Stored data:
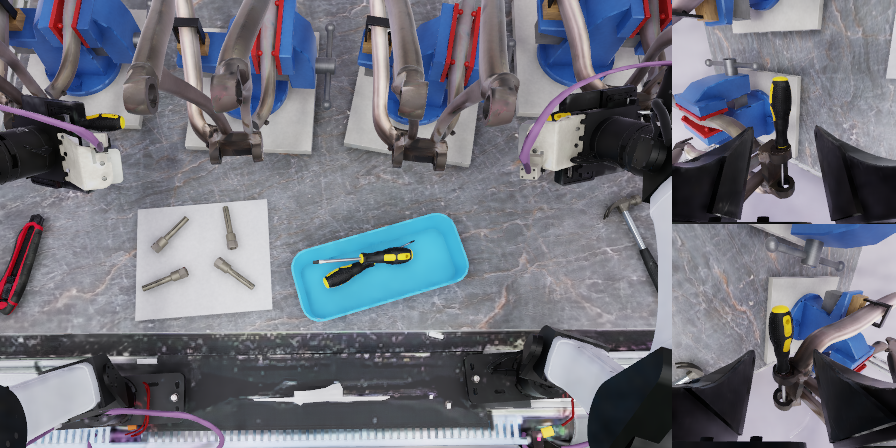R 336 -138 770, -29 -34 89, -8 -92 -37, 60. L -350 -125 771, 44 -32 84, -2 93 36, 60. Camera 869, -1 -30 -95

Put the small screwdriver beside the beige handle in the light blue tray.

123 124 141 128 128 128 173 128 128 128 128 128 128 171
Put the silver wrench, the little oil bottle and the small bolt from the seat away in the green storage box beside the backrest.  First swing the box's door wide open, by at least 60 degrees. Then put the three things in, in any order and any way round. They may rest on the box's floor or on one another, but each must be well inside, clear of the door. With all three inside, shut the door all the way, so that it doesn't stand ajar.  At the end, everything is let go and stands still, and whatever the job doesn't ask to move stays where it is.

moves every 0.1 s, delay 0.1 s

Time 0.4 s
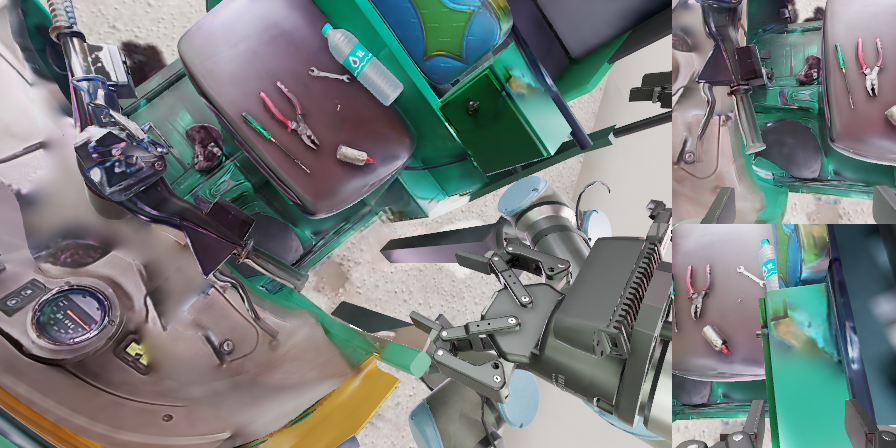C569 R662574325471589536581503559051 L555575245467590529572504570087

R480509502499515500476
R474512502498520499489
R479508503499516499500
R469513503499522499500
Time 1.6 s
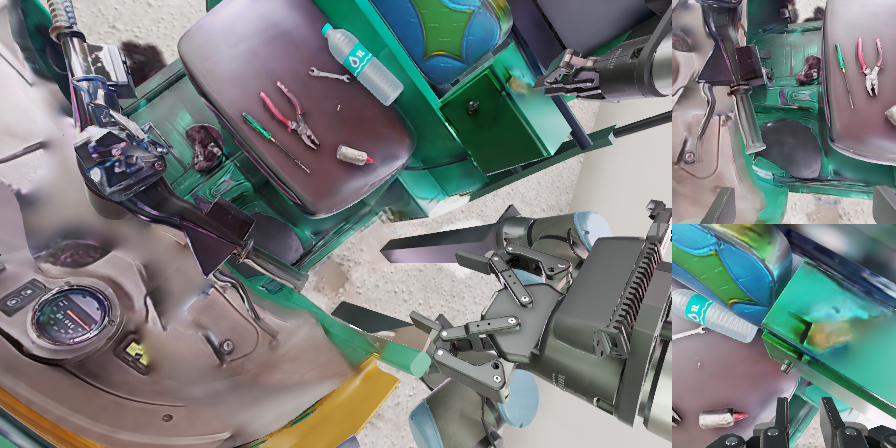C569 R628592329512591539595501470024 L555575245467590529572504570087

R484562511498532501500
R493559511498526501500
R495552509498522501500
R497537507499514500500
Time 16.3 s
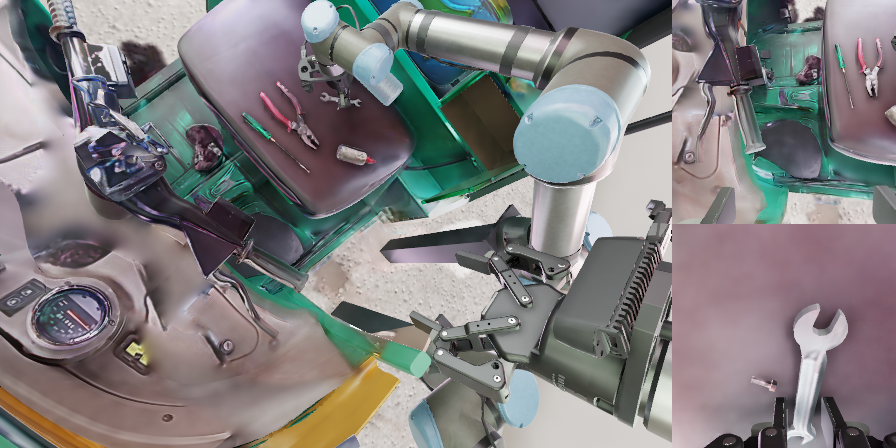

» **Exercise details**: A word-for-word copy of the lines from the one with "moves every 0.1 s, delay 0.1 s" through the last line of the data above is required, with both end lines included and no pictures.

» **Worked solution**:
moves every 0.1 s, delay 0.1 s

Time 0.4 s
C569 R662574325471589536581503559051 L555575245467590529572504570087

R480509502499515500476
R474512502498520499489
R479508503499516499500
R469513503499522499500
Time 1.6 s
C569 R628592329512591539595501470024 L555575245467590529572504570087

R484562511498532501500
R493559511498526501500
R495552509498522501500
R497537507499514500500
Time 16.3 s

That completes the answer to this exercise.